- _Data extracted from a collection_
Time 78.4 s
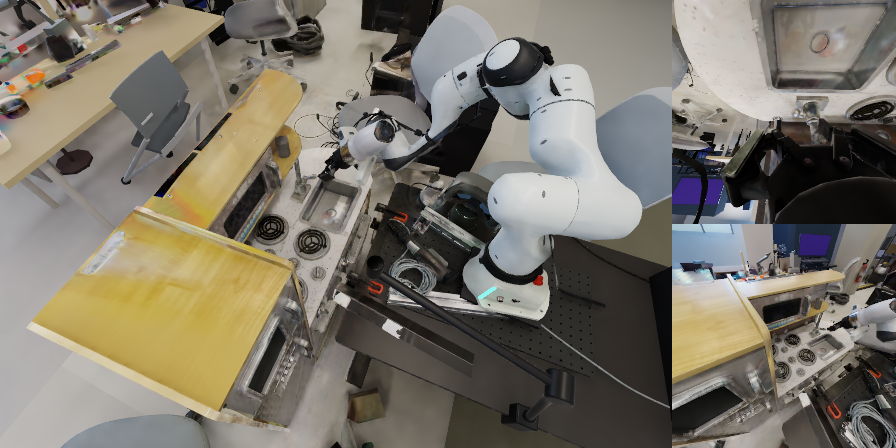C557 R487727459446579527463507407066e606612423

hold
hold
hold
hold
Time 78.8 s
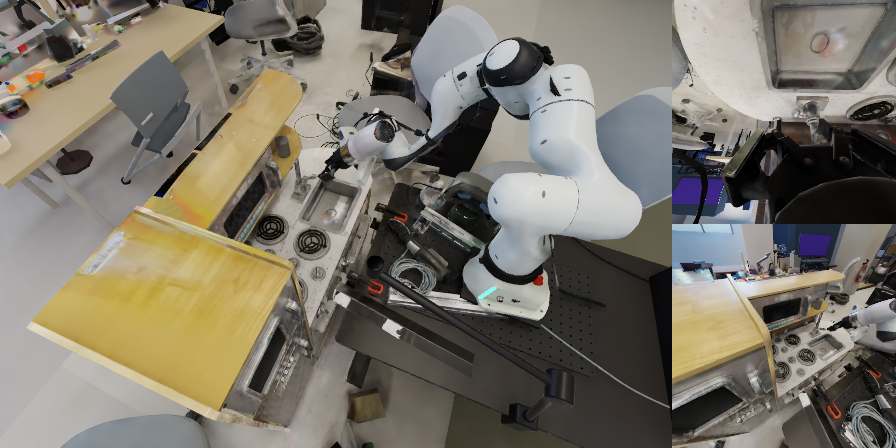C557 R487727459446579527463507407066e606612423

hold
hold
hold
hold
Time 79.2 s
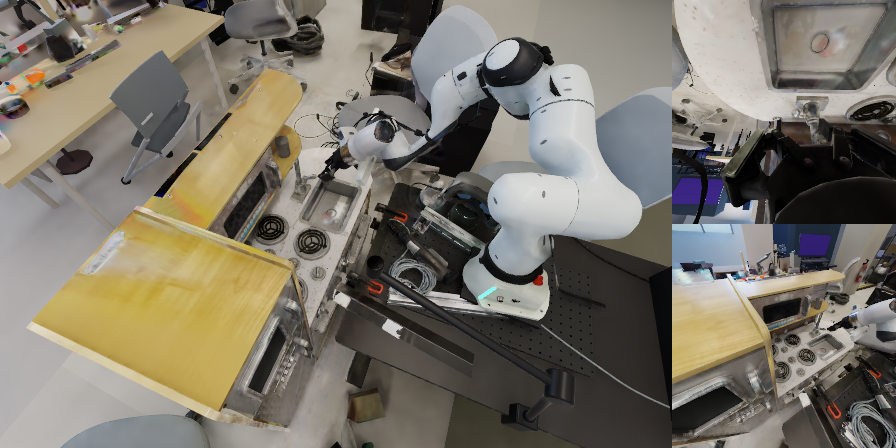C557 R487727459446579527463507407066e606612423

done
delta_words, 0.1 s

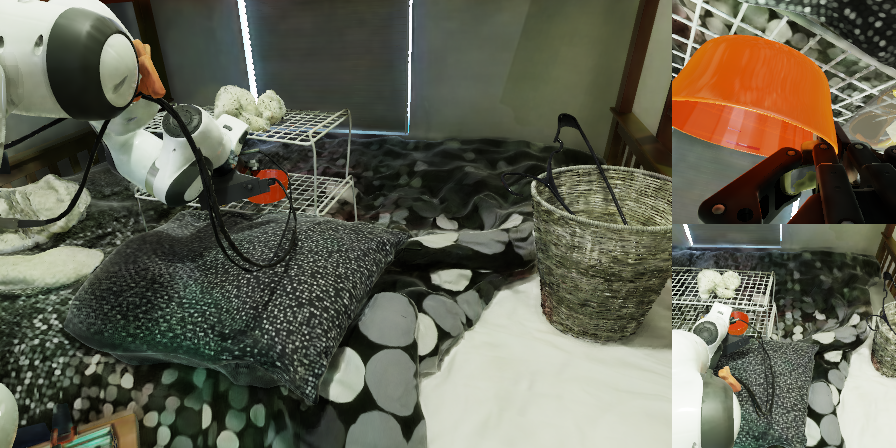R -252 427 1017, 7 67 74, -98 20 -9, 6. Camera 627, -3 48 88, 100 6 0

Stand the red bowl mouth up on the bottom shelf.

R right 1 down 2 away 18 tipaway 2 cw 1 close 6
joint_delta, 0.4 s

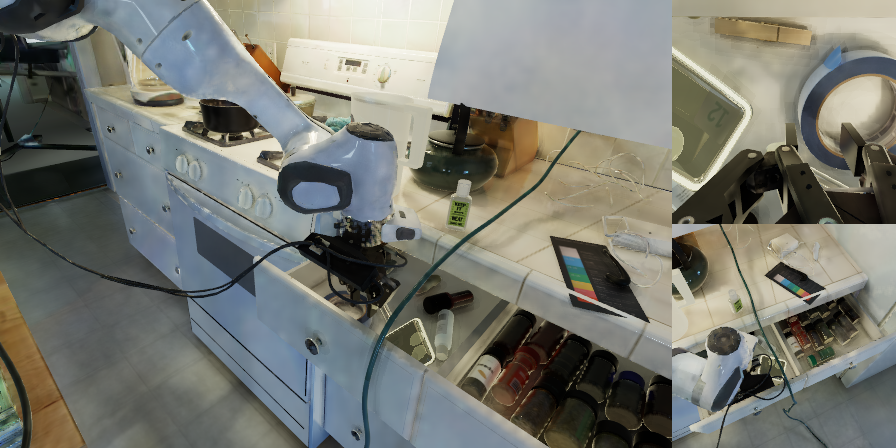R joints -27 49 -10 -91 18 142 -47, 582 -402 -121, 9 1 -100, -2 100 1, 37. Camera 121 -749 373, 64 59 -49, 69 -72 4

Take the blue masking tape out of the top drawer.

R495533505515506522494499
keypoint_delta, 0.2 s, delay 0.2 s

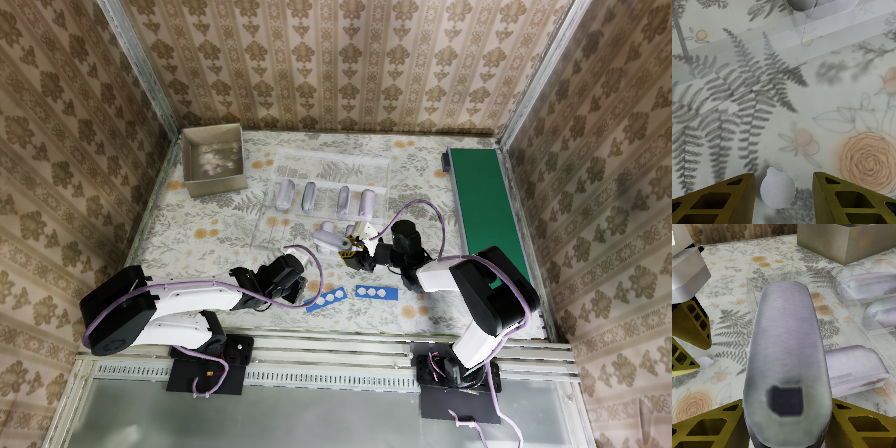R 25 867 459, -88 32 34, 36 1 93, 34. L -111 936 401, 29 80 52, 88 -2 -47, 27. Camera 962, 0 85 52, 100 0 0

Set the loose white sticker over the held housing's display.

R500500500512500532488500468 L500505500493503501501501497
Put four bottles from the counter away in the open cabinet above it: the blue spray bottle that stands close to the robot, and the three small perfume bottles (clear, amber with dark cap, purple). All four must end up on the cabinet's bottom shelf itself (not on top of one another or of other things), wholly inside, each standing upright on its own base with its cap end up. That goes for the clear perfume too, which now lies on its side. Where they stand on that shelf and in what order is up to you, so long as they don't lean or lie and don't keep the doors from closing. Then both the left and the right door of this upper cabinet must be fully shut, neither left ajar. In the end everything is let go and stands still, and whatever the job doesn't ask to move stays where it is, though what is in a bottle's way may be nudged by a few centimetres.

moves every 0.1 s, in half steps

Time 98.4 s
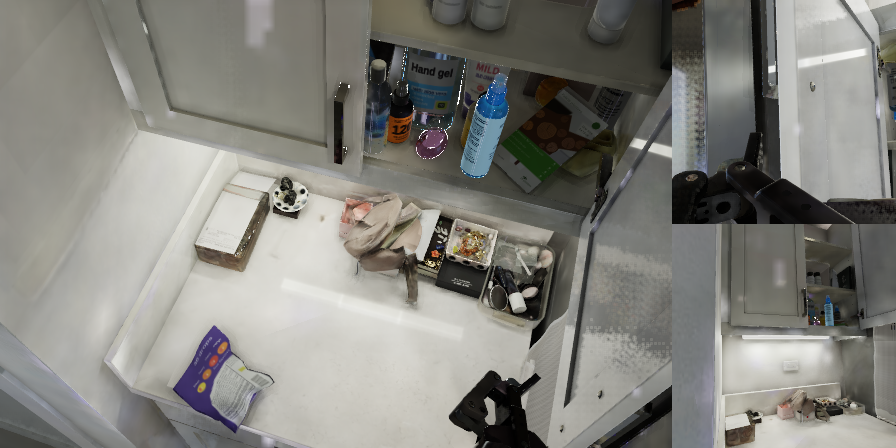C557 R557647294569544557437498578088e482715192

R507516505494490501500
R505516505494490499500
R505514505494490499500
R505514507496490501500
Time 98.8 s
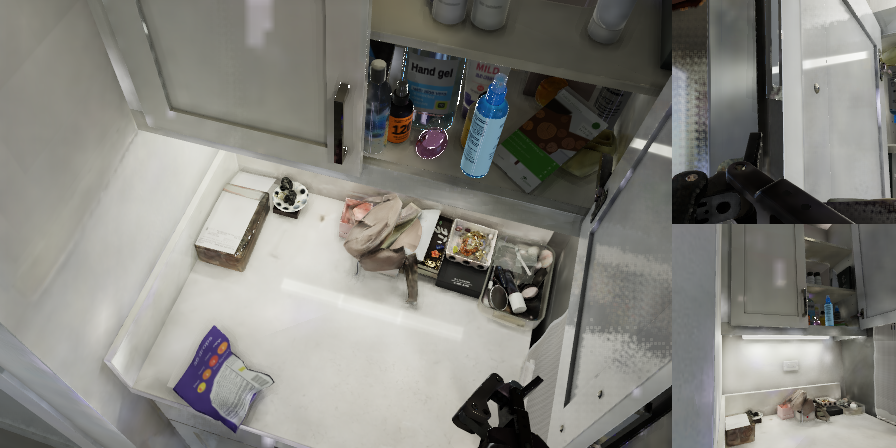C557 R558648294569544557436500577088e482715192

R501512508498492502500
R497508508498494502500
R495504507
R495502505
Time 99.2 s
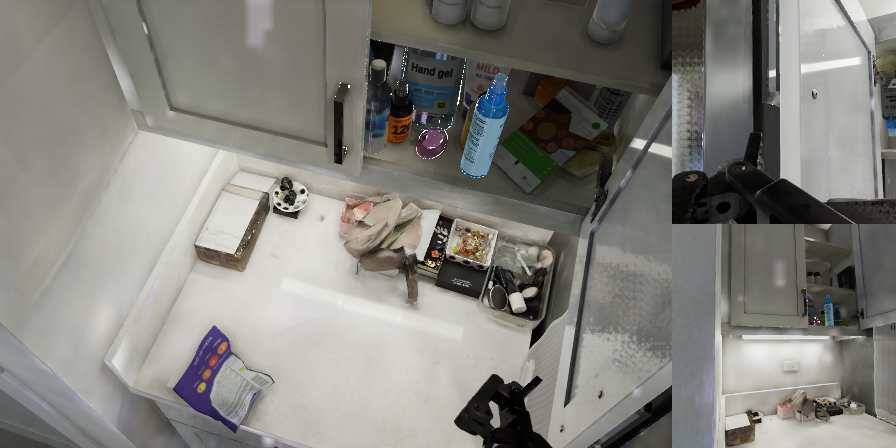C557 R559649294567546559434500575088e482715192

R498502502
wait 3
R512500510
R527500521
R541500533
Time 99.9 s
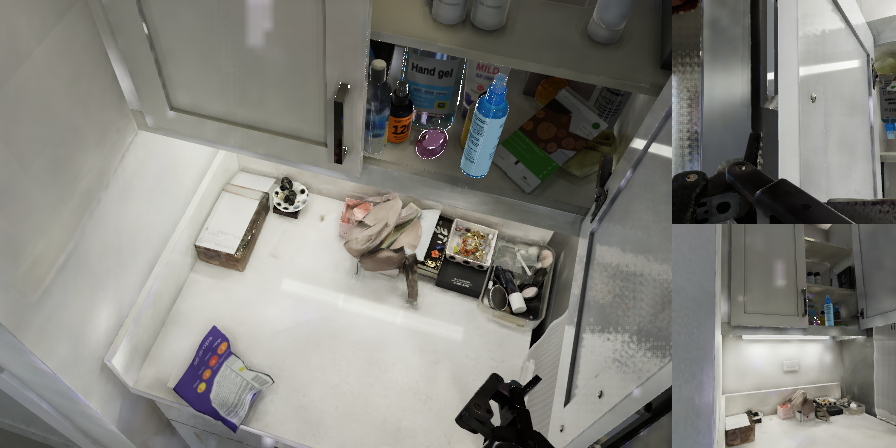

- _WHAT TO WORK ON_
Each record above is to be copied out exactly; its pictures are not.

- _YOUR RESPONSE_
Time 78.4 s
C557 R487727459446579527463507407066e606612423

hold
hold
hold
hold
Time 78.8 s
C557 R487727459446579527463507407066e606612423

hold
hold
hold
hold
Time 79.2 s
C557 R487727459446579527463507407066e606612423

done
delta_words, 0.1 s

R -252 427 1017, 7 67 74, -98 20 -9, 6. Camera 627, -3 48 88, 100 6 0

Stand the red bowl mouth up on the bottom shelf.

R right 1 down 2 away 18 tipaway 2 cw 1 close 6
joint_delta, 0.4 s

R joints -27 49 -10 -91 18 142 -47, 582 -402 -121, 9 1 -100, -2 100 1, 37. Camera 121 -749 373, 64 59 -49, 69 -72 4

Take the blue masking tape out of the top drawer.

R495533505515506522494499
keypoint_delta, 0.2 s, delay 0.2 s

R 25 867 459, -88 32 34, 36 1 93, 34. L -111 936 401, 29 80 52, 88 -2 -47, 27. Camera 962, 0 85 52, 100 0 0

Set the loose white sticker over the held housing's display.

R500500500512500532488500468 L500505500493503501501501497
Put four bottles from the counter away in the open cabinet above it: the blue spray bottle that stands close to the robot, and the three small perfume bottles (clear, amber with dark cap, purple). All four must end up on the cabinet's bottom shelf itself (not on top of one another or of other things), wholly inside, each standing upright on its own base with its cap end up. That goes for the clear perfume too, which now lies on its side. Where they stand on that shelf and in what order is up to you, so long as they don't lean or lie and don't keep the doors from closing. Then both the left and the right door of this upper cabinet must be fully shut, neither left ajar. In the end everything is let go and stands still, and whatever the job doesn't ask to move stays where it is, though what is in a bottle's way may be nudged by a few centimetres.

moves every 0.1 s, in half steps

Time 98.4 s
C557 R557647294569544557437498578088e482715192

R507516505494490501500
R505516505494490499500
R505514505494490499500
R505514507496490501500
Time 98.8 s
C557 R558648294569544557436500577088e482715192

R501512508498492502500
R497508508498494502500
R495504507
R495502505
Time 99.2 s
C557 R559649294567546559434500575088e482715192

R498502502
wait 3
R512500510
R527500521
R541500533
Time 99.9 s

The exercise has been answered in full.